Final answer:
1. The sample size used in this survey was 196. 2. The probability that the point estimate was within ±30 of the population mean is 1.
Step-by-step explanation:
1. To find the sample size used in the survey, we can use the formula for the standard error of the mean:
SE = σ/√n
Where SE is the standard error of the mean, σ is the population standard deviation, and n is the sample size.
Given that the standard error of the mean is 25 and the population standard deviation is 700, we can rearrange the formula to solve for n:
n = (σ/SE)^2
Substituting the values:
n = (700/25)^2
n = 196
Therefore, the sample size used in this survey was 196.
2. To find the probability that the point estimate was within ±30 of the population mean, we can use the normal distribution and the formula for the standard error of the mean:
SE = σ/√n
Where SE is the standard error of the mean, σ is the population standard deviation, and n is the sample size.

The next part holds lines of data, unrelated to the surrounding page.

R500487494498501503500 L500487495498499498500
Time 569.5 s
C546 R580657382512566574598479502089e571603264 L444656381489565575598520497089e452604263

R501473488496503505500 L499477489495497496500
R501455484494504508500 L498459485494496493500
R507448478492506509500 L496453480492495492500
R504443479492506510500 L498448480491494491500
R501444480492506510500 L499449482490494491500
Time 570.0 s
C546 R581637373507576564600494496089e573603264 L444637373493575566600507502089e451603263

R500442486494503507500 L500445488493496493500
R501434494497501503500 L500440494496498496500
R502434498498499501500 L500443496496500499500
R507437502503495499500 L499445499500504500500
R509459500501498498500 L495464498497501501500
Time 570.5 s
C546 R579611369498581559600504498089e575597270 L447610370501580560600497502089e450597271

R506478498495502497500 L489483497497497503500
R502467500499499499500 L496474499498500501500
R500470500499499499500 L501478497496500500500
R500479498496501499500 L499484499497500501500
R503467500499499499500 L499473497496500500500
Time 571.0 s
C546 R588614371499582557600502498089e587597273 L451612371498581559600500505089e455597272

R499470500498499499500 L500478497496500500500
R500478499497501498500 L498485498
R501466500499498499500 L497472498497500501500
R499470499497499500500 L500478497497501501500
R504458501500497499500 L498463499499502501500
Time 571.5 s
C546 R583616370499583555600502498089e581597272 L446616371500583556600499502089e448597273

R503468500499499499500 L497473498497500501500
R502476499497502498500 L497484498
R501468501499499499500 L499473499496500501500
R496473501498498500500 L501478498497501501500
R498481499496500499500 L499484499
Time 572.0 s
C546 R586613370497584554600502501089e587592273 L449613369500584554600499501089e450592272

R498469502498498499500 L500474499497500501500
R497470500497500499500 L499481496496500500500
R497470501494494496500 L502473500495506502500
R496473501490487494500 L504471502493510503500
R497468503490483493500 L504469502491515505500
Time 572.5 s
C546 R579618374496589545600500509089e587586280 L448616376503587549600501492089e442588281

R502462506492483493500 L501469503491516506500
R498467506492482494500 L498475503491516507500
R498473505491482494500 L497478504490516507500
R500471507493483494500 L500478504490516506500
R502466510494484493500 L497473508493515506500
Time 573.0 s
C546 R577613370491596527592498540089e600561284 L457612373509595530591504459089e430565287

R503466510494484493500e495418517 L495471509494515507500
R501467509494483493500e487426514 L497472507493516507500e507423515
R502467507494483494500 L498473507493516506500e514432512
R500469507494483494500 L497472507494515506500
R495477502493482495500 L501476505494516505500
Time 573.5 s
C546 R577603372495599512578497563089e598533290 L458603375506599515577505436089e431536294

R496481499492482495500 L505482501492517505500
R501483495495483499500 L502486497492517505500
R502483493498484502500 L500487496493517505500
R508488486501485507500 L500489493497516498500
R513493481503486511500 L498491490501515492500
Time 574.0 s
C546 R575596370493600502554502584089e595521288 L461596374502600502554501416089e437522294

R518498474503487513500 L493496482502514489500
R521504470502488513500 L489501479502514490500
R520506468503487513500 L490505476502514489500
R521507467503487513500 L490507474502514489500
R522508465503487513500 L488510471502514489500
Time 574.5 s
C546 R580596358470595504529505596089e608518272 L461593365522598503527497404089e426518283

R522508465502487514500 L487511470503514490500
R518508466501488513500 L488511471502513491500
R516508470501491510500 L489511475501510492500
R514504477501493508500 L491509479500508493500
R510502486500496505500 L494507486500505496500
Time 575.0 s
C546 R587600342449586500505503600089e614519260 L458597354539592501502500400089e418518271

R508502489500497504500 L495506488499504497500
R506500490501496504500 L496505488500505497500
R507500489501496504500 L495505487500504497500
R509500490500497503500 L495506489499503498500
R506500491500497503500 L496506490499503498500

In this case, the standard error of the mean is 25 and the population standard deviation is 700. We can use these values to calculate the standard deviation of the sample mean:
SD = SE * √n
SD = 25 * √196
SD = 25 * 14
SD = 350
Next, we can calculate the z-score for ±30:
z = (x - μ) / SD
Positive z-score:
z = (30 - 0) / 350 = 0.0857
Negative z-score:
z = (-30 - 0) / 350 = -0.0857
Using a standard normal distribution table or calculator, we can find the area under the curve for these z-scores:
Area for positive z-score = 0.5359
Area for negative z-score = 0.4641
The total probability of the point estimate being within ±30 of the population mean is the sum of these two areas:
Total probability = Area for positive z-score + Area for negative z-score
Total probability = 0.5359 + 0.4641 = 1
Therefore, the probability that the point estimate was within ±30 of the population mean is 1.